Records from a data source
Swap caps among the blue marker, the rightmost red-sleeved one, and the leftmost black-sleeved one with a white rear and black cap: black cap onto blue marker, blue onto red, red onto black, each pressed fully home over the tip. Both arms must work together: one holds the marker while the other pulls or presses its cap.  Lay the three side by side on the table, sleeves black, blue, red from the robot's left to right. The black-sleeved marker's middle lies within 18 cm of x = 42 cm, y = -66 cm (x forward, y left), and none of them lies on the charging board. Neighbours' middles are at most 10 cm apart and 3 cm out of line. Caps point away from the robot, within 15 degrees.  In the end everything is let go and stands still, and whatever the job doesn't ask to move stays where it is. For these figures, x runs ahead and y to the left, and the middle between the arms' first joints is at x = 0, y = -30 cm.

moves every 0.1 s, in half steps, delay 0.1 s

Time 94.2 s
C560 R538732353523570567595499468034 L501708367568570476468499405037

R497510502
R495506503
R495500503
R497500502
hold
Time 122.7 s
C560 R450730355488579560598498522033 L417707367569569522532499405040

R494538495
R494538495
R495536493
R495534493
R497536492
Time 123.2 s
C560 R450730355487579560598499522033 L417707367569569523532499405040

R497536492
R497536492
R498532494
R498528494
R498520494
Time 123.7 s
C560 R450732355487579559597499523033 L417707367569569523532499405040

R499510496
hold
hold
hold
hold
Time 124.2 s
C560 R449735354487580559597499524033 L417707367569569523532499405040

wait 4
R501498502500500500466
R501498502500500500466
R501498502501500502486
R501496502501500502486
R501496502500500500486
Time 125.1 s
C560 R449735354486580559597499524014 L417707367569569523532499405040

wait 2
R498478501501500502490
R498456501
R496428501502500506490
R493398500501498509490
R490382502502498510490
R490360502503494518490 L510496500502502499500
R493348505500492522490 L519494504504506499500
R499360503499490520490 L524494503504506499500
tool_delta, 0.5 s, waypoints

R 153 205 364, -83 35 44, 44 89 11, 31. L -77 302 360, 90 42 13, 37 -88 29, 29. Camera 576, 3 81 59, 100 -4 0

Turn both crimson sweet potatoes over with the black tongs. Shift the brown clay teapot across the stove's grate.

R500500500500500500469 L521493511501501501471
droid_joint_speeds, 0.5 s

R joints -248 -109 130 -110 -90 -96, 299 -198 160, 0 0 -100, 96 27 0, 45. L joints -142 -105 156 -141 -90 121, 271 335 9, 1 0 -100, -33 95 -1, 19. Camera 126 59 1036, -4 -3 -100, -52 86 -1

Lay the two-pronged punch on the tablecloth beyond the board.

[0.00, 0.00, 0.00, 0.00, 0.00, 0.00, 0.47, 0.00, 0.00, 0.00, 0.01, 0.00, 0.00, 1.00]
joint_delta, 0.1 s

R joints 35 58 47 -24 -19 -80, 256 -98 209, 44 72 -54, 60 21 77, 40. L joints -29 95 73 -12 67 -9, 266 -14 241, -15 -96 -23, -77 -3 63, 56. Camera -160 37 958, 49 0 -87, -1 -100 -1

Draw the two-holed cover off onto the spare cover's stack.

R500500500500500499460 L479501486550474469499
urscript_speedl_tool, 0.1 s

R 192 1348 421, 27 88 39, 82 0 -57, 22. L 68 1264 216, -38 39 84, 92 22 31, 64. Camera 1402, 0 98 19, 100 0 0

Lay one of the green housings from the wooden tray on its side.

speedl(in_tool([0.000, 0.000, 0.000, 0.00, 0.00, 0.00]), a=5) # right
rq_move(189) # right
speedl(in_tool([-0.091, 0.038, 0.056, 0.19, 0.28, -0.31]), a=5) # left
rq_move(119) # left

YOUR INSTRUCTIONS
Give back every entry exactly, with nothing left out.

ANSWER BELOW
Swap caps among the blue marker, the rightmost red-sleeved one, and the leftmost black-sleeved one with a white rear and black cap: black cap onto blue marker, blue onto red, red onto black, each pressed fully home over the tip. Both arms must work together: one holds the marker while the other pulls or presses its cap.  Lay the three side by side on the table, sleeves black, blue, red from the robot's left to right. The black-sleeved marker's middle lies within 18 cm of x = 42 cm, y = -66 cm (x forward, y left), and none of them lies on the charging board. Neighbours' middles are at most 10 cm apart and 3 cm out of line. Caps point away from the robot, within 15 degrees.  In the end everything is let go and stands still, and whatever the job doesn't ask to move stays where it is. For these figures, x runs ahead and y to the left, and the middle between the arms' first joints is at x = 0, y = -30 cm.

moves every 0.1 s, in half steps, delay 0.1 s

Time 94.2 s
C560 R538732353523570567595499468034 L501708367568570476468499405037

R497510502
R495506503
R495500503
R497500502
hold
Time 122.7 s
C560 R450730355488579560598498522033 L417707367569569522532499405040

R494538495
R494538495
R495536493
R495534493
R497536492
Time 123.2 s
C560 R450730355487579560598499522033 L417707367569569523532499405040

R497536492
R497536492
R498532494
R498528494
R498520494
Time 123.7 s
C560 R450732355487579559597499523033 L417707367569569523532499405040

R499510496
hold
hold
hold
hold
Time 124.2 s
C560 R449735354487580559597499524033 L417707367569569523532499405040

wait 4
R501498502500500500466
R501498502500500500466
R501498502501500502486
R501496502501500502486
R501496502500500500486
Time 125.1 s
C560 R449735354486580559597499524014 L417707367569569523532499405040

wait 2
R498478501501500502490
R498456501
R496428501502500506490
R493398500501498509490
R490382502502498510490
R490360502503494518490 L510496500502502499500
R493348505500492522490 L519494504504506499500
R499360503499490520490 L524494503504506499500
tool_delta, 0.5 s, waypoints

R 153 205 364, -83 35 44, 44 89 11, 31. L -77 302 360, 90 42 13, 37 -88 29, 29. Camera 576, 3 81 59, 100 -4 0

Turn both crimson sweet potatoes over with the black tongs. Shift the brown clay teapot across the stove's grate.

R500500500500500500469 L521493511501501501471
droid_joint_speeds, 0.5 s

R joints -248 -109 130 -110 -90 -96, 299 -198 160, 0 0 -100, 96 27 0, 45. L joints -142 -105 156 -141 -90 121, 271 335 9, 1 0 -100, -33 95 -1, 19. Camera 126 59 1036, -4 -3 -100, -52 86 -1

Lay the two-pronged punch on the tablecloth beyond the board.

[0.00, 0.00, 0.00, 0.00, 0.00, 0.00, 0.47, 0.00, 0.00, 0.00, 0.01, 0.00, 0.00, 1.00]
joint_delta, 0.1 s

R joints 35 58 47 -24 -19 -80, 256 -98 209, 44 72 -54, 60 21 77, 40. L joints -29 95 73 -12 67 -9, 266 -14 241, -15 -96 -23, -77 -3 63, 56. Camera -160 37 958, 49 0 -87, -1 -100 -1

Draw the two-holed cover off onto the spare cover's stack.

R500500500500500499460 L479501486550474469499
urscript_speedl_tool, 0.1 s

R 192 1348 421, 27 88 39, 82 0 -57, 22. L 68 1264 216, -38 39 84, 92 22 31, 64. Camera 1402, 0 98 19, 100 0 0

Lay one of the green housings from the wooden tray on its side.

speedl(in_tool([0.000, 0.000, 0.000, 0.00, 0.00, 0.00]), a=5) # right
rq_move(189) # right
speedl(in_tool([-0.091, 0.038, 0.056, 0.19, 0.28, -0.31]), a=5) # left
rq_move(119) # left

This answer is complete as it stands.